To determine the hybridization of phosphorus (P) in the phosphate ion (PO4^3-), you can use the formula:
Hybridization = [V + N - C + A]/2
Where:
V = Number of valence electrons of the central atom (P)
N = Number of monovalent atoms (Oxygen atoms) bonded to the central atom
C = Charge on the ion
A = Number of additional atoms (hydrogen atoms, if any)
For the phosphate ion (PO4^3-), we have:
Number of valence electrons of P = 5 (group 15 element in the periodic table)
Number of monovalent atoms (Oxygen atoms) bonded to P = 4
Charge on the ion (C) = -3 (3- charge on the ion)
No additional atoms (hydrogen atoms)
Now, let's calculate the hybridization for P:
Hybridization = [5 + 4 - (-3) + 0]/2
Hybridization = (5 + 4 + 3)/2
Hybridization = 12/2
Hybridization = 6
So, the hybridization of phosphorus (P) in the phosphate ion (PO4^3-) is sp3.
Now, let's determine the hybridization for the options given:
(A) I in ICl4^-: Iodine (I) is in group 17 of the periodic table, so it has 7 valence electrons. In ICl4^-, I is bonded to 4 Cl atoms and has a -1 charge, so the hybridization would also be sp3.
(B) S in SO3: Sulfur (S) is in group 16 of the periodic table, so it has 6 valence electrons. In SO3, S is bonded to 3 O atoms, so the hybridization would be sp2.

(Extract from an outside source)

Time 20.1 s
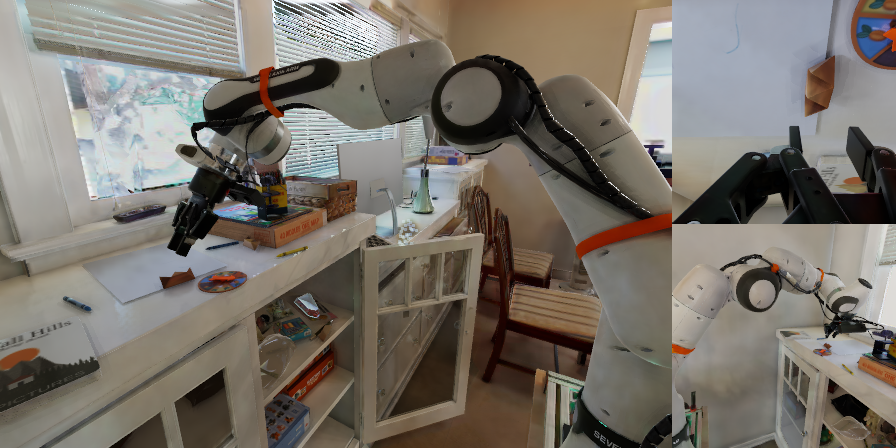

(C) N in NO3^-: Nitrogen (N) is in group 15 of the periodic table, so it has 5 valence electrons. In NO3^-, N is bonded to 3 O atoms and has a -1 charge, so the hybridization would be sp2.
(D) S in SO3^2-: We already determined that the hybridization of sulfur (S) in SO3 is sp2. Adding two additional electrons (the 2- charge) doesn't change the hybridization.
So, the correct answer is (A) I in ICl4^-. The hybridization of iodine in ICl4^- is the same as the hybridization of phosphorus in the phosphate ion (PO4^3-), which is sp3.